Adding in just five minutes of vigorous exercise to a daily routine can help lower blood pressure, a large study has concluded.
Analysis of data from more than 14,700 people across five countries found that short periods of exercise that increases heart rate, such as cycling and climbing stairs, had a measurable benefit.
Using fitness tracker data, the UK and Australian researchers also calculated that as little as 20 additional minutes of exercise per day could lead to clinically meaningful cardiovascular risk reduction at the population level.
Writing in the journal Circulation they said walking was not enough and it had to be more vigorous exercise, including short bursts of running, to have an impact.
To look at the relationship between movement and blood pressure, they split the data into categories of sedentary behaviour, such as sitting, as well as slow walking, fast walking, standing and more vigorous exercise.
An average 24-hour day was made up of around seven hours of sleep, 10 hours of sedentary behaviour, three hours of standing, one hour of slow walking, one hour of fast walking, and just 16 minutes of exercise activities such as running and cycling.
Looking at the impact of replacing one type of activity with another, they found switching any less active behaviour with more vigorous exercise could lower systolic blood pressure by 0.68 mmHg and diastolic blood pressure by 0.54 mmHg.
To put this in context, at a population level, a 2 mmHg reduction in systolic blood pressure and a 1 mmHg reduction in diastolic blood pressure is equivalent to around a 10% reduction in cardiovascular disease risk, they said.
They estimated this could be achieved with around 20 minutes of exercise a day.

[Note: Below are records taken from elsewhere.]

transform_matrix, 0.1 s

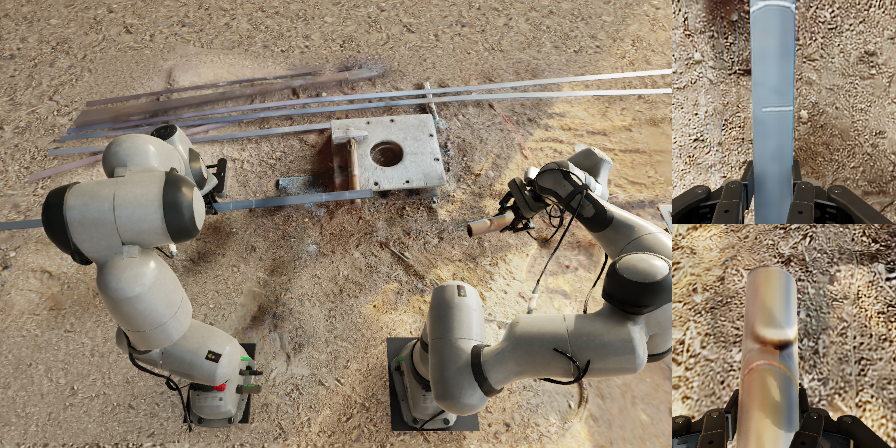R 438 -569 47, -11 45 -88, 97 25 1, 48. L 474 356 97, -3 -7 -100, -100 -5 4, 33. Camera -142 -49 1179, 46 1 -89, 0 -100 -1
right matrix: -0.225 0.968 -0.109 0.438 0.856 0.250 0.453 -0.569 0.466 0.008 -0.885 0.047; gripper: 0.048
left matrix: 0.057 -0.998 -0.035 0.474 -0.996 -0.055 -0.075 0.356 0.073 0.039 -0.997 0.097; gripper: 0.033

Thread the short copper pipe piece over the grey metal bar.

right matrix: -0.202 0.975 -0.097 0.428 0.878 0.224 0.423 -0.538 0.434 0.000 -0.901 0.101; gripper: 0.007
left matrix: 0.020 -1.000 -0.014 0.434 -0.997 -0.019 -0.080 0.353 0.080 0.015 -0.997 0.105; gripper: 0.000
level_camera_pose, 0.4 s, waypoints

Study lead Dr Jo Blodgett, a senior research fellow at University College London, said for most people, exercise is key to reducing blood pressure, rather than less strenuous forms of movement such as walking.
‘The good news is that whatever your physical ability, it doesn’t take long to have a positive effect on blood pressure.
‘What’s unique about our exercise variable is that it includes all exercise-like activities, from climbing the stairs to a short cycling errand, many of which can be integrated into daily routines.’
But among those who do not do a lot of exercise, walking did still have some positive benefits for blood pressure, she added.
‘But if you want to change your blood pressure, putting more demand on the cardiovascular system through exercise will have the greatest effect,’ she said.
Professor Emmanuel Stamatakis, joint senior author and professor of physical activity, lifestyle, and population health at the University of Sydney, said despite high blood pressure being one of the biggest health issues globally, there may be relatively accessible ways to tackle the problem in addition to medication.
‘The finding that doing as little as five extra minutes of exercise or vigorous incidental activities per day could be associated with measurably lower blood pressure readings emphasises how powerful short bouts of higher intensity movement could be for blood pressure management.’